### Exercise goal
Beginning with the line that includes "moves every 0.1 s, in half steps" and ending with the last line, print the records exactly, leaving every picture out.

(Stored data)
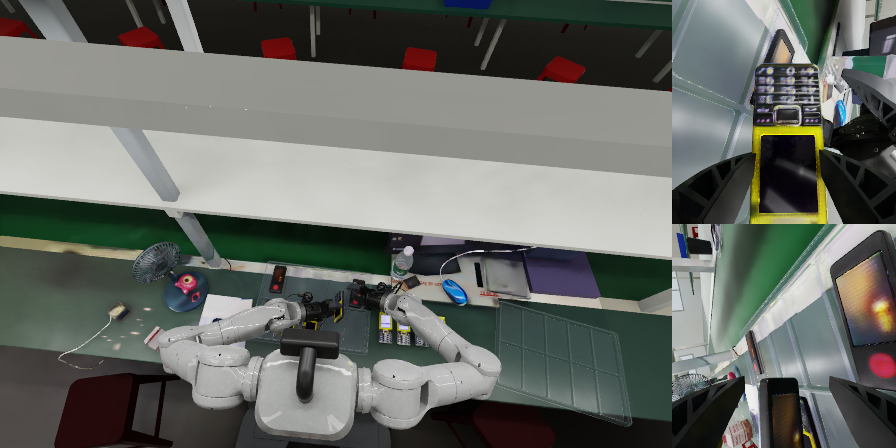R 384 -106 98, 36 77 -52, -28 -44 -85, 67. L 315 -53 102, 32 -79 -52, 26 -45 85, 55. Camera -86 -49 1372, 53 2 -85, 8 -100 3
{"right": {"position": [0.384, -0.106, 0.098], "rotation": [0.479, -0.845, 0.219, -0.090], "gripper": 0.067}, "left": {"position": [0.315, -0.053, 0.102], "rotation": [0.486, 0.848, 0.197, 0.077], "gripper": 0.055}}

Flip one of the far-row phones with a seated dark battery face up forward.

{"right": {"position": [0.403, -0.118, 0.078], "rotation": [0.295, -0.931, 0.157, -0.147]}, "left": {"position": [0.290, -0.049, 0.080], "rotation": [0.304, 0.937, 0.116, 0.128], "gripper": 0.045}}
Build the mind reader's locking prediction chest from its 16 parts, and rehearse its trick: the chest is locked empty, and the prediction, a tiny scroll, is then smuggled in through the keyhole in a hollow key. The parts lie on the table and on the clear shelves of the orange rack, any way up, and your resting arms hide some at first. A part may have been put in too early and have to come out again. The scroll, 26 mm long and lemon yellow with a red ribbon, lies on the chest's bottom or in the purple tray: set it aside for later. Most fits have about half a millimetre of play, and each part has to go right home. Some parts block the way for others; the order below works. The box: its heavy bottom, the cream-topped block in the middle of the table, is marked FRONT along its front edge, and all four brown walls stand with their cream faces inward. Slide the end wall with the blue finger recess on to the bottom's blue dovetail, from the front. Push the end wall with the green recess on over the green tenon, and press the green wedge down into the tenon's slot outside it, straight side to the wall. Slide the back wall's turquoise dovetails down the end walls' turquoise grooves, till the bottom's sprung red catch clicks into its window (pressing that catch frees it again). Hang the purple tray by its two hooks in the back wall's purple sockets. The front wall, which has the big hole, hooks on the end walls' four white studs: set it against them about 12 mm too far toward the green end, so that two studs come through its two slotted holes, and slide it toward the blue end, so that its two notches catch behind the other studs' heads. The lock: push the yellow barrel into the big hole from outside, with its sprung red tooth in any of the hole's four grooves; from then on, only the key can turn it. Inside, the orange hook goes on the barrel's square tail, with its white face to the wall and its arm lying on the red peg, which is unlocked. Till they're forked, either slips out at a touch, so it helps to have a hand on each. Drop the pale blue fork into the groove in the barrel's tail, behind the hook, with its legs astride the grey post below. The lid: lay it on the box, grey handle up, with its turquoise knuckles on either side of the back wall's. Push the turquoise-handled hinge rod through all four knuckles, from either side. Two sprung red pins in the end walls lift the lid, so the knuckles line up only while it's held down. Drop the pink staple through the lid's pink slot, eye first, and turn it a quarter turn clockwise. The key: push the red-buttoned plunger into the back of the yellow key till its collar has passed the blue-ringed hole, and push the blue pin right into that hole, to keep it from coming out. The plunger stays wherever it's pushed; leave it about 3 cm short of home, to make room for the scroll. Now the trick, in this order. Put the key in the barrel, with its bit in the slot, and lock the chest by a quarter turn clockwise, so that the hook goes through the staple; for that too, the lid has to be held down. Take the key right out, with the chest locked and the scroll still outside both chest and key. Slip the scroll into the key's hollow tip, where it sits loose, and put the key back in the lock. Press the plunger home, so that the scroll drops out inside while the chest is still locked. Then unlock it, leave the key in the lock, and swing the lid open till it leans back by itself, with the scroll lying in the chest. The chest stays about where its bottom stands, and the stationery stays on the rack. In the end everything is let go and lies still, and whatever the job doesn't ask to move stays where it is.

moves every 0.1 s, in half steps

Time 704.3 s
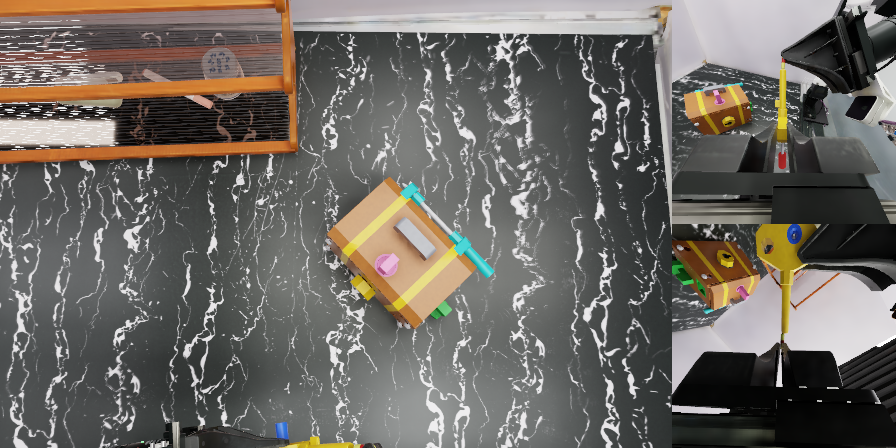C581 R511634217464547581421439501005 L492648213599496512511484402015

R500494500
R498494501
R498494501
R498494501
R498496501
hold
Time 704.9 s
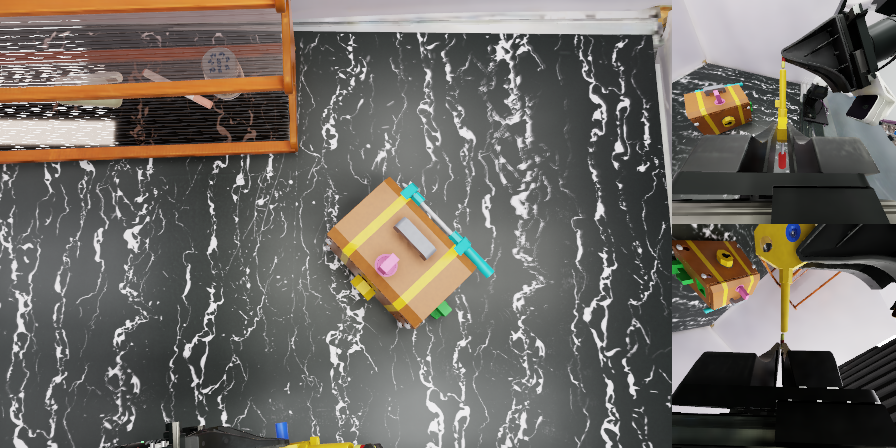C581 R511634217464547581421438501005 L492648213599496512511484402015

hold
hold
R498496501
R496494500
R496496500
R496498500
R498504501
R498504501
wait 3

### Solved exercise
moves every 0.1 s, in half steps

Time 704.3 s
C581 R511634217464547581421439501005 L492648213599496512511484402015

R500494500
R498494501
R498494501
R498494501
R498496501
hold
Time 704.9 s
C581 R511634217464547581421438501005 L492648213599496512511484402015

hold
hold
R498496501
R496494500
R496496500
R496498500
R498504501
R498504501
wait 3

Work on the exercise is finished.